The Third Circuit recently vacated class certification, granted by the Eastern District of Pennsylvania after nearly a decade of litigation, in an antitrust case alleging that a pharmaceutical company entered into agreements with four generic drug makers that, acting together, delayed the sale of generic drugs and prevented the creation of a competitive market.
In the second part of its panel opinion regarding predominance under Federal Rule of Civil Procedure 23(b)(3), the court found that plaintiffs’ damages model, which did not segregate the harm caused by each agreement, satisfied both antitrust standing and the Supreme Court’s mandate in Comcast Corp. v. Behrend that a damages model must comport with the theory of the case, which, here, was that the four anticompetitive agreements acted together to harm consumers.
The predominance inquiry, however, came second to the court’s main focus: the numerosity requirement of Rule 23(a), which requires a class to be “so numerous that joinder of all members is impracticable.” The class at issue consisted of 22 wholesale purchasers of the drug. Though the court refused to set a minimum number of class members that would suffice for certification, it cautioned that a class with fewer than 40 members requires a particularly rigorous analysis. It then went on to set forth a non-exhaustive list of factors for judges to consider in conducting a numerosity inquiry. These include “judicial economy, the claimants’ ability and motivation to litigate as joined plaintiffs, the financial resources of class members, the geographic dispersion of class members, the ability to identify future claimants, and whether the claims are for injunctive relief or for damages.” Moreover, the court noted that some factors are entitled to greater weight; in particular, courts should take special care to consider judicial economy and the ability of individuals to litigate as joined parties, two of the main objectives behind the class action device.

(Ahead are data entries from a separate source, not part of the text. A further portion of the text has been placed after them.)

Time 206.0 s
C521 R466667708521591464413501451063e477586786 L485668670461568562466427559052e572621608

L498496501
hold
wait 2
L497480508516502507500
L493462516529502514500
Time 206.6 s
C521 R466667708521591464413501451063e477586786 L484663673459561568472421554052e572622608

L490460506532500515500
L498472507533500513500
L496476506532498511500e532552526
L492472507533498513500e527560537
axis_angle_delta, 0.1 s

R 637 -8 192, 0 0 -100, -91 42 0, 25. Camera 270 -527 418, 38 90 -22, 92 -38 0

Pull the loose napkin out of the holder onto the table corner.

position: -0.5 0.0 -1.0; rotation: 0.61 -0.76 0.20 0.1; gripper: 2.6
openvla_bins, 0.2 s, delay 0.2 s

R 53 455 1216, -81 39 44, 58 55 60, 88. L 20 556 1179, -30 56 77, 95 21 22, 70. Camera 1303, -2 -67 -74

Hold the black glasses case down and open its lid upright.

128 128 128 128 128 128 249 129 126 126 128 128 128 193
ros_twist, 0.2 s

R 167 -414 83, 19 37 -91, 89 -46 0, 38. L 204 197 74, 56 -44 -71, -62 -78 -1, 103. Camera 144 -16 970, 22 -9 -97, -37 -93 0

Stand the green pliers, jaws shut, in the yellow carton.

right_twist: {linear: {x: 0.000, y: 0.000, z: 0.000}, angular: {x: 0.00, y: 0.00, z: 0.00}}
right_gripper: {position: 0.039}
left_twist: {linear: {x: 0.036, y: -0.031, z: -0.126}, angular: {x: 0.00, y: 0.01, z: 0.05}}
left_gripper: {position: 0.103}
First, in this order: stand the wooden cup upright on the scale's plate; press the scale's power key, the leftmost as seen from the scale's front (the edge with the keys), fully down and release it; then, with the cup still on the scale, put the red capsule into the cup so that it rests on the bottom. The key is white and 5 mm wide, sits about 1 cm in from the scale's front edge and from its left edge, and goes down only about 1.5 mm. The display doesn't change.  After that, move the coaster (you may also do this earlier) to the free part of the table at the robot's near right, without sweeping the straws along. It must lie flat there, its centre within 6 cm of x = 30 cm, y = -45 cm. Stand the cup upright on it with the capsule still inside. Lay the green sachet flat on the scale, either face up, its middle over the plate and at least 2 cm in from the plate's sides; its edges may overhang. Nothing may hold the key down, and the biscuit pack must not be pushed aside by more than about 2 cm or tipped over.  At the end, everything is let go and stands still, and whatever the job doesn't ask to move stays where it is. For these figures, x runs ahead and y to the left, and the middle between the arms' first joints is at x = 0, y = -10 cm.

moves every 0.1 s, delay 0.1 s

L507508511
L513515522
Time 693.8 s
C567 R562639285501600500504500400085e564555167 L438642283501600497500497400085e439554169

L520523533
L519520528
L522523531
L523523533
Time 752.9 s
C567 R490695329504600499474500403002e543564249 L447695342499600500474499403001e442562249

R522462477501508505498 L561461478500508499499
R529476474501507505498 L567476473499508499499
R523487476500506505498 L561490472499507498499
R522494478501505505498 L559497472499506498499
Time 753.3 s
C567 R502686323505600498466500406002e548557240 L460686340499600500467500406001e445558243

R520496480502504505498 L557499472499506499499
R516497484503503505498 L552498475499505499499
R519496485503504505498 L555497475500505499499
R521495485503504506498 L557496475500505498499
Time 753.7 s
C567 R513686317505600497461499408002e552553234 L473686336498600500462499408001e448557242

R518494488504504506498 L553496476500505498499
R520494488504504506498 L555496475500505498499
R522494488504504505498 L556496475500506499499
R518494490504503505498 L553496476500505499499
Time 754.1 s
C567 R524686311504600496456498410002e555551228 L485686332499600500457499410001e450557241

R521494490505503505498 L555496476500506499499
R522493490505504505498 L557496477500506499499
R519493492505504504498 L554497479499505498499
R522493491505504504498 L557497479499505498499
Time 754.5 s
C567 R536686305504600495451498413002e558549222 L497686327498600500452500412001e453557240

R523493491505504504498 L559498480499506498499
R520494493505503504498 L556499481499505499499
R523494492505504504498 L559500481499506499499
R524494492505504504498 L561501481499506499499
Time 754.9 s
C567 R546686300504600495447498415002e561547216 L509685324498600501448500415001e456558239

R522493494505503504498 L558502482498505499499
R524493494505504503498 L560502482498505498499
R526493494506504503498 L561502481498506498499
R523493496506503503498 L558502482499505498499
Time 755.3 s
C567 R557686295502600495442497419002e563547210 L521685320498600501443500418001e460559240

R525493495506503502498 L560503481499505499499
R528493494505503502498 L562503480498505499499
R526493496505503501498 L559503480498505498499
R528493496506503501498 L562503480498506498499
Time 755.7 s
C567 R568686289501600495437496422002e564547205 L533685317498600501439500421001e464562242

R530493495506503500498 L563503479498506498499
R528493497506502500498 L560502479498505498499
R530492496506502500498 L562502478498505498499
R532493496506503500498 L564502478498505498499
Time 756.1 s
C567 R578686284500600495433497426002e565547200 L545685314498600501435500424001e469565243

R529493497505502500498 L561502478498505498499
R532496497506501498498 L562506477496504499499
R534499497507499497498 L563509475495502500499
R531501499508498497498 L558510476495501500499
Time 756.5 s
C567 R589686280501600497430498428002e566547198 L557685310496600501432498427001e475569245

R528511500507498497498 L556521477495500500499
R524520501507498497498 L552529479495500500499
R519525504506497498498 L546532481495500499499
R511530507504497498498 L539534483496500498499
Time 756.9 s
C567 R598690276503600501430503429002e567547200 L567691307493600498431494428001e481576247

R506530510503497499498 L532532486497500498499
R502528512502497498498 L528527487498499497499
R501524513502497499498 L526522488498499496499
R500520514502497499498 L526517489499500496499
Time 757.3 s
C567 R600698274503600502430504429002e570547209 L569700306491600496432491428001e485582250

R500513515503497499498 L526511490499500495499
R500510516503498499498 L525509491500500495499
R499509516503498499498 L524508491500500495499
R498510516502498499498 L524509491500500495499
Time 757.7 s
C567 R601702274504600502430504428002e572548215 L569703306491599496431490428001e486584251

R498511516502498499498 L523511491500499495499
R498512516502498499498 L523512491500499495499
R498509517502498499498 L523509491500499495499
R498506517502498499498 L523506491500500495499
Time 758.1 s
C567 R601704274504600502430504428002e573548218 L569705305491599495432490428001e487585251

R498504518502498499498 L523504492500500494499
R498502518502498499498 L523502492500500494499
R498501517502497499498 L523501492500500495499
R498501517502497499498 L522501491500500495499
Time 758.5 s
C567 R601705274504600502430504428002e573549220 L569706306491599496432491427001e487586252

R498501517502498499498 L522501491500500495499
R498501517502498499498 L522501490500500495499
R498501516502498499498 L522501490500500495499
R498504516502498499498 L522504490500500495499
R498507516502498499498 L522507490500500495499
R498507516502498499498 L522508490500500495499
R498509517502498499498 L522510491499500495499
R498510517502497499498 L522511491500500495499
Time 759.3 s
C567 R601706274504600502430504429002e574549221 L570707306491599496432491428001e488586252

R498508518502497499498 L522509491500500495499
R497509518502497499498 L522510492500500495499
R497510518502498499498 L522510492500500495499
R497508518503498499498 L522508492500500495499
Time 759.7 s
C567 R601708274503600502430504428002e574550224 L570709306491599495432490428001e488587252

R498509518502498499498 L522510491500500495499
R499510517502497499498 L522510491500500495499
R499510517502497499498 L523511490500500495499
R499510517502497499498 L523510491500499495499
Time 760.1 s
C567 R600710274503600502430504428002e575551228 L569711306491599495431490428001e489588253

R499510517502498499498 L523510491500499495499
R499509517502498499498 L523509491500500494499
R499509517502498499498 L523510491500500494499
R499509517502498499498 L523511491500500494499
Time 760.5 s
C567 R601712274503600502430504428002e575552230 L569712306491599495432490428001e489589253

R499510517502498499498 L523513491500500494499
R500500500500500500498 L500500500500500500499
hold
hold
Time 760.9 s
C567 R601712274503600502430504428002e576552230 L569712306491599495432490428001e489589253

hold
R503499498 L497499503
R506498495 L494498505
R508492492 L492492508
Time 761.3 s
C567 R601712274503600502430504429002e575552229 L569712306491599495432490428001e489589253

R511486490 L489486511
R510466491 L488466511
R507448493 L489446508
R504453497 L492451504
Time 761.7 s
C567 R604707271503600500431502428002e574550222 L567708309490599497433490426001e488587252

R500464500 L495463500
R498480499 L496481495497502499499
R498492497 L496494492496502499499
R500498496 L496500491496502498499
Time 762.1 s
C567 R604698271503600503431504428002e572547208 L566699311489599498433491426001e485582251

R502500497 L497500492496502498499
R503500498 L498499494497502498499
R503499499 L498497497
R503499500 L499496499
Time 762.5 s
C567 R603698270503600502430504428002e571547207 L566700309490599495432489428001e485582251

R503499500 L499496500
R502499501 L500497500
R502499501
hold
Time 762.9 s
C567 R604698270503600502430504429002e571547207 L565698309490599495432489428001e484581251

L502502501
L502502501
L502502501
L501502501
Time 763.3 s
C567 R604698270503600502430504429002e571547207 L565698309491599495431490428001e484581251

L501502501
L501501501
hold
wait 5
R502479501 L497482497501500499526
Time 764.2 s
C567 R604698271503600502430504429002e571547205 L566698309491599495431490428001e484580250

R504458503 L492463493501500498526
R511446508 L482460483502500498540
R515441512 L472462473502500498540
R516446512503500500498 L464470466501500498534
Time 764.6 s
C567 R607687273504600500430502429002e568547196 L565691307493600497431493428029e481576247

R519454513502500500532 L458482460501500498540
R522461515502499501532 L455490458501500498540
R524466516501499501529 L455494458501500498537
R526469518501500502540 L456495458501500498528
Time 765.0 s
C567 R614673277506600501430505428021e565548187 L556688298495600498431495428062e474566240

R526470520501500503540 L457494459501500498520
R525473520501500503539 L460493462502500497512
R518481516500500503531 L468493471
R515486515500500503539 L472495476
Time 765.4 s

The panel opinion – with one justice dissenting – found that the district court had erred in its numerosity analysis in two ways. First, with regard to judicial economy, the Third Circuit panel found the lower court improperly focused its analysis on the late stage of the current litigation, particularly the fact that the already drawn-out and costly case might be delayed further by additional discovery and lawsuits in other jurisdictions. Explaining that such considerations improperly favor a finding of numerosity based only on the complex nature of a case, the Third Circuit panel emphasized that the inquiry should instead consider the efficiency of a class action versus joinder, with a particular focus on docket control. Secondly, addressing class members’ ability and willingness to be joined, the Third Circuit emphasized that a proper numerosity analysis weighs a class action on the one hand against joinder on the other, but does not contemplate the possibility of individual suits, which the district court had erred in considering. The inquiry should instead focus on the stakes at issue and the complexity of the case, which a court can often evaluate by considering the costs of joinder versus a class action. Here, the court emphasized that this was not “a run-of-the-mill class action,” as it involved sophisticated parties with large claims who had the ability to litigate their dispute as joined parties. The Third Circuit therefore remanded the case for the district court to reconsider numerosity based on this newly-established framework, which is likely to have implications that extend well beyond this particular lawsuit.
In re Modafinil Antitrust Litig., No. 15-3475 (3d Cir. Sept. 13, 2016).